Whenever someone asks me to give them words of wisdom before a race, I always say the same thing: Don’t go out too fast.
Starting out too quickly usually means you’ll blow up in the later miles, and have a less than ideal race. Theoretically, negative-splitting a race (running the second half of the race faster than the first half) means you’ll have a positive race experience.
It sounds so simple. But with the festivities at the start line and your adrenaline pumping, starting out slowly is anything but easy. Especially if you never practice negative splitting…
Yup, you heard it here first, folks. You have to negative split on your training runs if you also want to do so during a race. Novel idea, right?
But here’s the thing: Who likes calculating their pace and staring at their Garmin during a training run? Certainly not me. So, how can you learn how to negative split without becoming a slave to your watch?
Simple: Run you first mile uphill and your last mile downhill on training runs.
I’m not joking. This is how my neighborhood is set up. When we moved here 2.5 years ago, I never, ever negative-splitted. Now, I do it on almost every training run without thinking about it (I haven’t really raced since December 2010, so I can’t say if I still do this in races). Even when I’m not in my neighborhood, I’m used to going slow the first mile and fast the last mile that I naturally do this.

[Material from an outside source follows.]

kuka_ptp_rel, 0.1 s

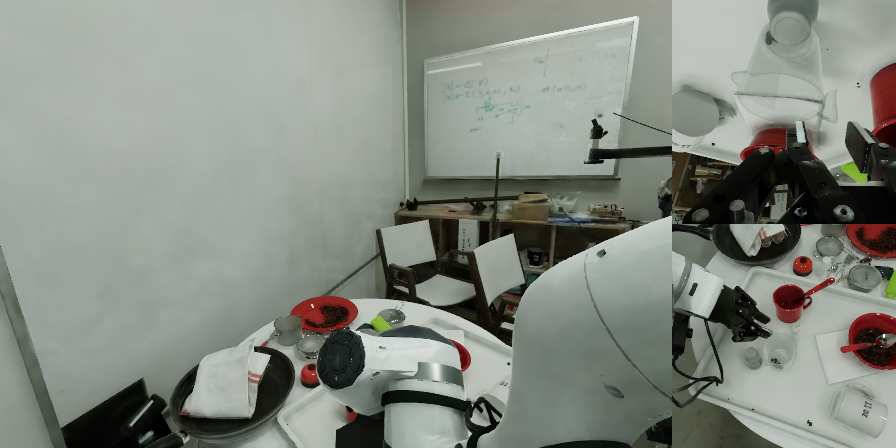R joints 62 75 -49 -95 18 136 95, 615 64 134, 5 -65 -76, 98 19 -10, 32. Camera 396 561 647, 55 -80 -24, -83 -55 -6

Of course, you all don’t live in my neighborhood. You could always move here... Or, run on the treadmill and adopt the downhill- uphill approach, but that would be insanely boring. Instead, try to run your first mile and last mile by perceived exertion. Start out ridiculously slow, and pick up the pace for the last mile no matter how tired your legs are (yes, I even do this on long runs). Running hard on fatigued legs is not easy, but you may wish you practiced this once race day rolls around. After all, practice may not make perfect, but it will better prepare you.
I’m not a running expert by any means. I’m just a girl who likes to run, and this approach has helped me. But I have no idea if it really works or not. If you want to learn how to negative split correctly, check out Runner’s World, ask a running coach, or at least consult someone smarter than me.